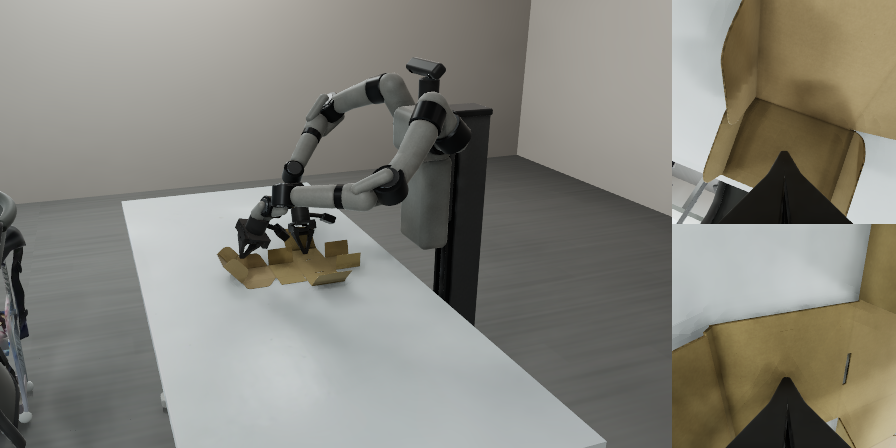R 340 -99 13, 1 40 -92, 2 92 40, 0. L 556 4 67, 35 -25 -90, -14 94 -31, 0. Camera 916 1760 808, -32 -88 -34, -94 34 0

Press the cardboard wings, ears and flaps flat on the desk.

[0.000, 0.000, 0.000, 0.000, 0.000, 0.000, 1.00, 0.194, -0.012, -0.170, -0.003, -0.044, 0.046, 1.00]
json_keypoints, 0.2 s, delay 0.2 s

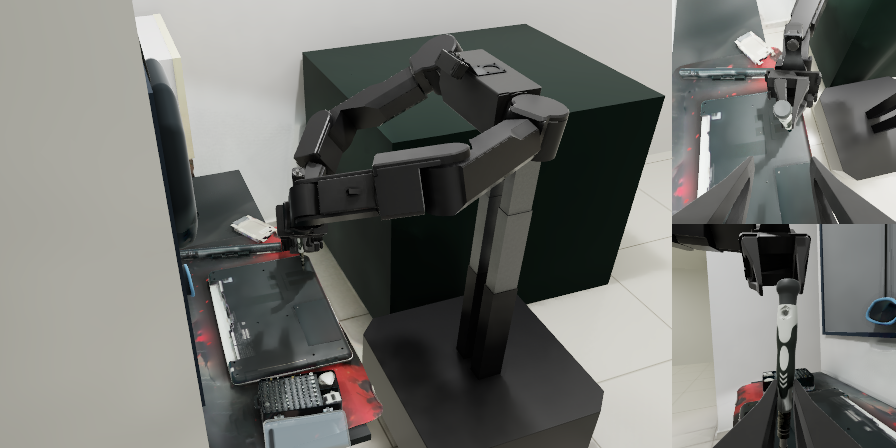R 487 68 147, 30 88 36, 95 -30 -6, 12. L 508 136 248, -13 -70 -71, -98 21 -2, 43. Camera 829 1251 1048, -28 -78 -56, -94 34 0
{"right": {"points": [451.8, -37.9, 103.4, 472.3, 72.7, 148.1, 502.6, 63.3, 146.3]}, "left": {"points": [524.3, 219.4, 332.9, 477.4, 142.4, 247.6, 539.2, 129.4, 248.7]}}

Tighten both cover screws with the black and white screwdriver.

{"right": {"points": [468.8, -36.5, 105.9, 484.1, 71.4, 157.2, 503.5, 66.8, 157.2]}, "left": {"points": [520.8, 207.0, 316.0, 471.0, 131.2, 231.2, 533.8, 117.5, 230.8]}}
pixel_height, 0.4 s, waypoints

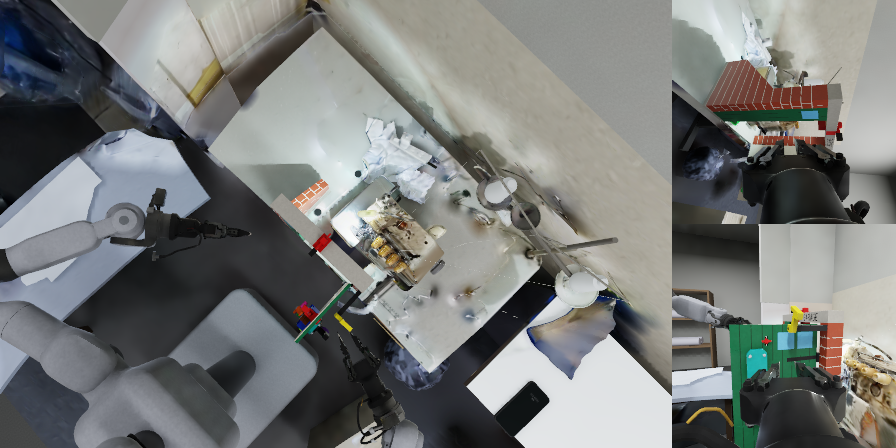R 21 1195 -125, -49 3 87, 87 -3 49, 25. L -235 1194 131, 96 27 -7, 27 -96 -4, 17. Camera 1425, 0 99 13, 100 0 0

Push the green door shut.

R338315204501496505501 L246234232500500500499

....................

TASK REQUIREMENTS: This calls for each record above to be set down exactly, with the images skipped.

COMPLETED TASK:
R 340 -99 13, 1 40 -92, 2 92 40, 0. L 556 4 67, 35 -25 -90, -14 94 -31, 0. Camera 916 1760 808, -32 -88 -34, -94 34 0

Press the cardboard wings, ears and flaps flat on the desk.

[0.000, 0.000, 0.000, 0.000, 0.000, 0.000, 1.00, 0.194, -0.012, -0.170, -0.003, -0.044, 0.046, 1.00]
json_keypoints, 0.2 s, delay 0.2 s

R 487 68 147, 30 88 36, 95 -30 -6, 12. L 508 136 248, -13 -70 -71, -98 21 -2, 43. Camera 829 1251 1048, -28 -78 -56, -94 34 0
{"right": {"points": [451.8, -37.9, 103.4, 472.3, 72.7, 148.1, 502.6, 63.3, 146.3]}, "left": {"points": [524.3, 219.4, 332.9, 477.4, 142.4, 247.6, 539.2, 129.4, 248.7]}}

Tighten both cover screws with the black and white screwdriver.

{"right": {"points": [468.8, -36.5, 105.9, 484.1, 71.4, 157.2, 503.5, 66.8, 157.2]}, "left": {"points": [520.8, 207.0, 316.0, 471.0, 131.2, 231.2, 533.8, 117.5, 230.8]}}
pixel_height, 0.4 s, waypoints

R 21 1195 -125, -49 3 87, 87 -3 49, 25. L -235 1194 131, 96 27 -7, 27 -96 -4, 17. Camera 1425, 0 99 13, 100 0 0

Push the green door shut.

R338315204501496505501 L246234232500500500499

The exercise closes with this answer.